Crop Protection Association chief executive Dominic Dyer insisted that Europe considered the benefits of GM food. "To take the situation where we've got consumer concern, then put effective barriers up, which the European Community has in terms of trials of crops, is a step backwards," he said.

However, Friends of the Earth food and farming campaigner Helen Rimmer claimed that GM food was unnecessary and that people were starving because of poor resource management. She said: "There's no clear role for GM crops. We've already got enough food to feed the world."

Javier Blas, commodities correspondent at the Financial Times​, felt Europe was not ready to accept GM. "In Europe we are seeing measures to reduce the amount of chemicals [in food]." He claimed it was difficult to imagine Europe changing its scepticism, because we could still afford the "luxury" of organic produce.

Food Ethics Council research fellow Paul Steedman advised caution. "The danger is we mistake opportunities for solutions, then find that for all the money and political capital thrown at the food crisis, millions of people are still dying of hunger.

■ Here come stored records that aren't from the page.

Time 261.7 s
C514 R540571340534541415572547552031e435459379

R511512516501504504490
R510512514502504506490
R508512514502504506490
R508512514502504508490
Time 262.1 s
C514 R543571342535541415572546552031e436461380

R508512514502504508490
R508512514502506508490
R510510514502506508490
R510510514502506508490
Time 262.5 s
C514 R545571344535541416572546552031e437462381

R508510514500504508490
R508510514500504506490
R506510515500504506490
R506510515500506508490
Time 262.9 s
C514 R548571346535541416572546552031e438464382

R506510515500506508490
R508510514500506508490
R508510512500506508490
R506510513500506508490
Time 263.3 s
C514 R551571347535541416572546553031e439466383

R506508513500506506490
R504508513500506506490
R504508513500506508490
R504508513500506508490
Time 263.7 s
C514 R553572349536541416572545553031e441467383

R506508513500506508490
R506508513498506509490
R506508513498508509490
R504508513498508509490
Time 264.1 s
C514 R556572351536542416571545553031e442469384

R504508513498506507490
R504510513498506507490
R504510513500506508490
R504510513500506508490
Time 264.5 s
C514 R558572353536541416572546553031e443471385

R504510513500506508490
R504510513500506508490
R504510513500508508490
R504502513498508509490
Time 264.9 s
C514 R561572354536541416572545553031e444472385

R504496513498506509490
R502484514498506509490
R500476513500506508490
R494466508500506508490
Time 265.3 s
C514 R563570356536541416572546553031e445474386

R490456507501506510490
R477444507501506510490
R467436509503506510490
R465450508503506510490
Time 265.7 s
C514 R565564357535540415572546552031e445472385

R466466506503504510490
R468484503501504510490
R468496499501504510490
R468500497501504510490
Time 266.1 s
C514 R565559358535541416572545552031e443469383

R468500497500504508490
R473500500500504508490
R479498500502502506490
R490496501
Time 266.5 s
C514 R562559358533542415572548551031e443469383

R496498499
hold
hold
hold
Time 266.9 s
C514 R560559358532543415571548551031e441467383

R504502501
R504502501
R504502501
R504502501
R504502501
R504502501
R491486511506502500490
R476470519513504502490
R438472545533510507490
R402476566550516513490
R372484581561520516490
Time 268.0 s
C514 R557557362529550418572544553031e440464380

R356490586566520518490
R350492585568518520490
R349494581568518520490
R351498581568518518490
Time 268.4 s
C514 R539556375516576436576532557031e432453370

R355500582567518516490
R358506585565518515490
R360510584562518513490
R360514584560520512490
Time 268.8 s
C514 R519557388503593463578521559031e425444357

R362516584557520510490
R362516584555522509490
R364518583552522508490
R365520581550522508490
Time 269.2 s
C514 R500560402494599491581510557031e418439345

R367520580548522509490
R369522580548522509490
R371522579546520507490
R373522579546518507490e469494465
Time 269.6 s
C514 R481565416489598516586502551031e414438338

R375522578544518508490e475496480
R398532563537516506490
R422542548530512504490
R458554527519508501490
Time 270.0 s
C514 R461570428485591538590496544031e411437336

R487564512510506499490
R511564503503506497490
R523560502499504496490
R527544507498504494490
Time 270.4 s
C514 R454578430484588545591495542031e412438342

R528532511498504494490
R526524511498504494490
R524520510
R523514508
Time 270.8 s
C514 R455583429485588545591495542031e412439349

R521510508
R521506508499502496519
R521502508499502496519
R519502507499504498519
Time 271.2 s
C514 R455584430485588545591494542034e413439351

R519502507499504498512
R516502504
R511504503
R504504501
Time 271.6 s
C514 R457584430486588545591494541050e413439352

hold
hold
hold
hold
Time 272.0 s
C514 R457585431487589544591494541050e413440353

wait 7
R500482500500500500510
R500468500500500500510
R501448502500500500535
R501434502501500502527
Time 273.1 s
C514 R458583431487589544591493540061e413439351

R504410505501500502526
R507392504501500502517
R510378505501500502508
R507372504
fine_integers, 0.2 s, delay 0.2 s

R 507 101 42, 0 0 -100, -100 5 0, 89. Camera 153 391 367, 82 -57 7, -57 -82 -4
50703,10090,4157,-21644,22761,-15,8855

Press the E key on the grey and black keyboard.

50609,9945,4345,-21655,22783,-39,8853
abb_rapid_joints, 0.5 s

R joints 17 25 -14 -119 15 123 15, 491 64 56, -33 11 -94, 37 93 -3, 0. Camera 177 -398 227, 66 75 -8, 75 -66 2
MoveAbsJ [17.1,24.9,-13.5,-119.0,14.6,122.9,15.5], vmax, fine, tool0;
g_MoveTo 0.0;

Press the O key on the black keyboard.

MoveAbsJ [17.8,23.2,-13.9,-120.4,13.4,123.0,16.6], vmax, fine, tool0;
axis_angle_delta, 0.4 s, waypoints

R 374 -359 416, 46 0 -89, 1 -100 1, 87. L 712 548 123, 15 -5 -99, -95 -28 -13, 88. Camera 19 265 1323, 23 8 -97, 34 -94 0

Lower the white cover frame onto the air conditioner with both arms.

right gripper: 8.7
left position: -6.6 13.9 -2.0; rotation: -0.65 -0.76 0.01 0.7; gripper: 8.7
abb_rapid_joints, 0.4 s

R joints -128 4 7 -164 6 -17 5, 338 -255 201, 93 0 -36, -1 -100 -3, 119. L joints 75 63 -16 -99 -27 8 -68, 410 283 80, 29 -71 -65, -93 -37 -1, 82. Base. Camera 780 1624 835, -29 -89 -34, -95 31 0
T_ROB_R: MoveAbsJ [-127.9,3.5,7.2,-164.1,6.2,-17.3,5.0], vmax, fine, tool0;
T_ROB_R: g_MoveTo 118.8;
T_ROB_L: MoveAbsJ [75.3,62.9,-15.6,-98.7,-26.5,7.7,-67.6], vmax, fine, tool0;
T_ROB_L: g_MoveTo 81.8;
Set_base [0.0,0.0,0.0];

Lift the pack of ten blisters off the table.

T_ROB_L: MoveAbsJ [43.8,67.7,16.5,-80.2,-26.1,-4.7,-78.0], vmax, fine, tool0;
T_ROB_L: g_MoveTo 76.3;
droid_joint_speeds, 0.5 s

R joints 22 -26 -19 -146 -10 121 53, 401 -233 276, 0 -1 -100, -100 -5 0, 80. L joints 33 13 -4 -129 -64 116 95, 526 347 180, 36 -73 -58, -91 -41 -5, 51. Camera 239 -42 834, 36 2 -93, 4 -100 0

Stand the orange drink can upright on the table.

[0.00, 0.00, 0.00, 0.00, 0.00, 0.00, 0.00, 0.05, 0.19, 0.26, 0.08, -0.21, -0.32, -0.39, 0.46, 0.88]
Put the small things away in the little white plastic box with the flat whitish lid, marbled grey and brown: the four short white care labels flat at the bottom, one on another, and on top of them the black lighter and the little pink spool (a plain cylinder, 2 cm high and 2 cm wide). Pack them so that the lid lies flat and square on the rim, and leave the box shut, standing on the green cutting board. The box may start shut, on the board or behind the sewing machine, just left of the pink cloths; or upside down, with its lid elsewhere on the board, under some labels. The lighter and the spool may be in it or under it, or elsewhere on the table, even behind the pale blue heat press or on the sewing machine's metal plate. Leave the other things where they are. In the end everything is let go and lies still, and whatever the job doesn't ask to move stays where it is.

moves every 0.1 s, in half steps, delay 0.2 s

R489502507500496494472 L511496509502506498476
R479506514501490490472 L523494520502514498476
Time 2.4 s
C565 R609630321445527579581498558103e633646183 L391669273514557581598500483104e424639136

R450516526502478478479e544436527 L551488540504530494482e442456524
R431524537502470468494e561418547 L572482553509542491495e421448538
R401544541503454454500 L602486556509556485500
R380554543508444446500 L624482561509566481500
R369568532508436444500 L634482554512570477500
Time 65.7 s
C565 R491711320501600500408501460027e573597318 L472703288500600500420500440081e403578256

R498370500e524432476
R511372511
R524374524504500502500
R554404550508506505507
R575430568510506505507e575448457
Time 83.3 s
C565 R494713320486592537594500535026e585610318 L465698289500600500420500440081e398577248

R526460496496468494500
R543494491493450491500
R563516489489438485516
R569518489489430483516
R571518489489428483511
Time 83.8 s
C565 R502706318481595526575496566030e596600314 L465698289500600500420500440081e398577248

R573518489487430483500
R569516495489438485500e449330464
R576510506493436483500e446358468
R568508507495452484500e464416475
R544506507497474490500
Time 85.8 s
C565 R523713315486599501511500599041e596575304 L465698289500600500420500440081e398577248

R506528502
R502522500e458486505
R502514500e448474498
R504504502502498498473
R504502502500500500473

"We need to be clear why scarcity is a problem and it's chiefly because it's taking place in a policy context where social justice isn't a priority."

The debate followed the launch of a study claiming that GM crops had helped cut greenhouse gases and pesticide use and boosted farmers' incomes.

Graham Brookes, agricultural economist and report co-author, said: "Pesticide use has fallen significantly relative to levels of use that would have occurred without using biotechnology."

GM had also delivered "net economic benefits at the farm level amounting to nearly $7bn in 2006 due to yield gains and reduced production costs", he added. "If GM crops had not been available in 2006, maintaining global production levels at the levels seen in 2006 would have required additional plantings of 3.9Mha of soybeans, 1Mha of corn and 0.15Mha of canola."